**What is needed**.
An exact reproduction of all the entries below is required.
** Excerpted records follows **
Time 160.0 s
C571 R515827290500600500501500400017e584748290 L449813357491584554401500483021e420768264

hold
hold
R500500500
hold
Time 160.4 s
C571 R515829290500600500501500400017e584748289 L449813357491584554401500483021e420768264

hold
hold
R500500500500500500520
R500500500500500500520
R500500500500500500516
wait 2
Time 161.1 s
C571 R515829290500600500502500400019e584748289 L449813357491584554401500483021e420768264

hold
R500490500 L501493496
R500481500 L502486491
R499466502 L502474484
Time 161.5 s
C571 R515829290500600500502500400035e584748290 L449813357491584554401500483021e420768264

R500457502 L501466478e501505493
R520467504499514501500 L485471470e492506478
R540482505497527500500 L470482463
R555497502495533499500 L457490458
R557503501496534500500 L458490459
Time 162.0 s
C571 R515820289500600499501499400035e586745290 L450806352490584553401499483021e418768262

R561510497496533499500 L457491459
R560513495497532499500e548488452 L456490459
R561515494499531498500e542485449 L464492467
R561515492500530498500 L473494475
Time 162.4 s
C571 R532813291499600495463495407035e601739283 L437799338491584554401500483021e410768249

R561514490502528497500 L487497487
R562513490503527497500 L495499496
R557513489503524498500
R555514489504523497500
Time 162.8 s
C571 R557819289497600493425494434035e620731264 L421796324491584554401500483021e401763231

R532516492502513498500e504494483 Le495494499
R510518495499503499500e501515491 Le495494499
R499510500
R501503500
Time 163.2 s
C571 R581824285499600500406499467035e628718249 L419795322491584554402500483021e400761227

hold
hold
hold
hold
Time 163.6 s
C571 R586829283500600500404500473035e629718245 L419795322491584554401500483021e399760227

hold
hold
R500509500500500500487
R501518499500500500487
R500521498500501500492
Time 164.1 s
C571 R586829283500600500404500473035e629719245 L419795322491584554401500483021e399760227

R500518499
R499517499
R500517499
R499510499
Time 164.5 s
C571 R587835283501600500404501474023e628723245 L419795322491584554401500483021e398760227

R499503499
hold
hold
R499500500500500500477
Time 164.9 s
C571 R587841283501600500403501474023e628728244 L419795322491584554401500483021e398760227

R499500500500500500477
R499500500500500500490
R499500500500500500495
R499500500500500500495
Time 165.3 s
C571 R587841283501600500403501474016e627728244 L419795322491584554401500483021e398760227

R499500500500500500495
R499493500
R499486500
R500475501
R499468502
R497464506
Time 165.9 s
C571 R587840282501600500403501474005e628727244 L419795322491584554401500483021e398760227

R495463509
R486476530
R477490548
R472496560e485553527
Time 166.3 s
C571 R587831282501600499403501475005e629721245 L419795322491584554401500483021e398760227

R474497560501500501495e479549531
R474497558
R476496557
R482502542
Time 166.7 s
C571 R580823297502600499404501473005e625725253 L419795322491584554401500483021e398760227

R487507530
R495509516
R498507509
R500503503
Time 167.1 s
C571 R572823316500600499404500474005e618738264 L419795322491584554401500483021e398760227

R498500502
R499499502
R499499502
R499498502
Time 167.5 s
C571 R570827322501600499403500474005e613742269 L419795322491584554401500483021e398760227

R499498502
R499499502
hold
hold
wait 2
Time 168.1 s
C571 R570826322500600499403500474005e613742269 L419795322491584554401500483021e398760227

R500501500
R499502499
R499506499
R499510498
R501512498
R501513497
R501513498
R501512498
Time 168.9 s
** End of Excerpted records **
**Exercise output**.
Time 160.0 s
C571 R515827290500600500501500400017e584748290 L449813357491584554401500483021e420768264

hold
hold
R500500500
hold
Time 160.4 s
C571 R515829290500600500501500400017e584748289 L449813357491584554401500483021e420768264

hold
hold
R500500500500500500520
R500500500500500500520
R500500500500500500516
wait 2
Time 161.1 s
C571 R515829290500600500502500400019e584748289 L449813357491584554401500483021e420768264

hold
R500490500 L501493496
R500481500 L502486491
R499466502 L502474484
Time 161.5 s
C571 R515829290500600500502500400035e584748290 L449813357491584554401500483021e420768264

R500457502 L501466478e501505493
R520467504499514501500 L485471470e492506478
R540482505497527500500 L470482463
R555497502495533499500 L457490458
R557503501496534500500 L458490459
Time 162.0 s
C571 R515820289500600499501499400035e586745290 L450806352490584553401499483021e418768262

R561510497496533499500 L457491459
R560513495497532499500e548488452 L456490459
R561515494499531498500e542485449 L464492467
R561515492500530498500 L473494475
Time 162.4 s
C571 R532813291499600495463495407035e601739283 L437799338491584554401500483021e410768249

R561514490502528497500 L487497487
R562513490503527497500 L495499496
R557513489503524498500
R555514489504523497500
Time 162.8 s
C571 R557819289497600493425494434035e620731264 L421796324491584554401500483021e401763231

R532516492502513498500e504494483 Le495494499
R510518495499503499500e501515491 Le495494499
R499510500
R501503500
Time 163.2 s
C571 R581824285499600500406499467035e628718249 L419795322491584554402500483021e400761227

hold
hold
hold
hold
Time 163.6 s
C571 R586829283500600500404500473035e629718245 L419795322491584554401500483021e399760227

hold
hold
R500509500500500500487
R501518499500500500487
R500521498500501500492
Time 164.1 s
C571 R586829283500600500404500473035e629719245 L419795322491584554401500483021e399760227

R500518499
R499517499
R500517499
R499510499
Time 164.5 s
C571 R587835283501600500404501474023e628723245 L419795322491584554401500483021e398760227

R499503499
hold
hold
R499500500500500500477
Time 164.9 s
C571 R587841283501600500403501474023e628728244 L419795322491584554401500483021e398760227

R499500500500500500477
R499500500500500500490
R499500500500500500495
R499500500500500500495
Time 165.3 s
C571 R587841283501600500403501474016e627728244 L419795322491584554401500483021e398760227

R499500500500500500495
R499493500
R499486500
R500475501
R499468502
R497464506
Time 165.9 s
C571 R587840282501600500403501474005e628727244 L419795322491584554401500483021e398760227

R495463509
R486476530
R477490548
R472496560e485553527
Time 166.3 s
C571 R587831282501600499403501475005e629721245 L419795322491584554401500483021e398760227

R474497560501500501495e479549531
R474497558
R476496557
R482502542
Time 166.7 s
C571 R580823297502600499404501473005e625725253 L419795322491584554401500483021e398760227

R487507530
R495509516
R498507509
R500503503
Time 167.1 s
C571 R572823316500600499404500474005e618738264 L419795322491584554401500483021e398760227

R498500502
R499499502
R499499502
R499498502
Time 167.5 s
C571 R570827322501600499403500474005e613742269 L419795322491584554401500483021e398760227

R499498502
R499499502
hold
hold
wait 2
Time 168.1 s
C571 R570826322500600499403500474005e613742269 L419795322491584554401500483021e398760227

R500501500
R499502499
R499506499
R499510498
R501512498
R501513497
R501513498
R501512498
Time 168.9 s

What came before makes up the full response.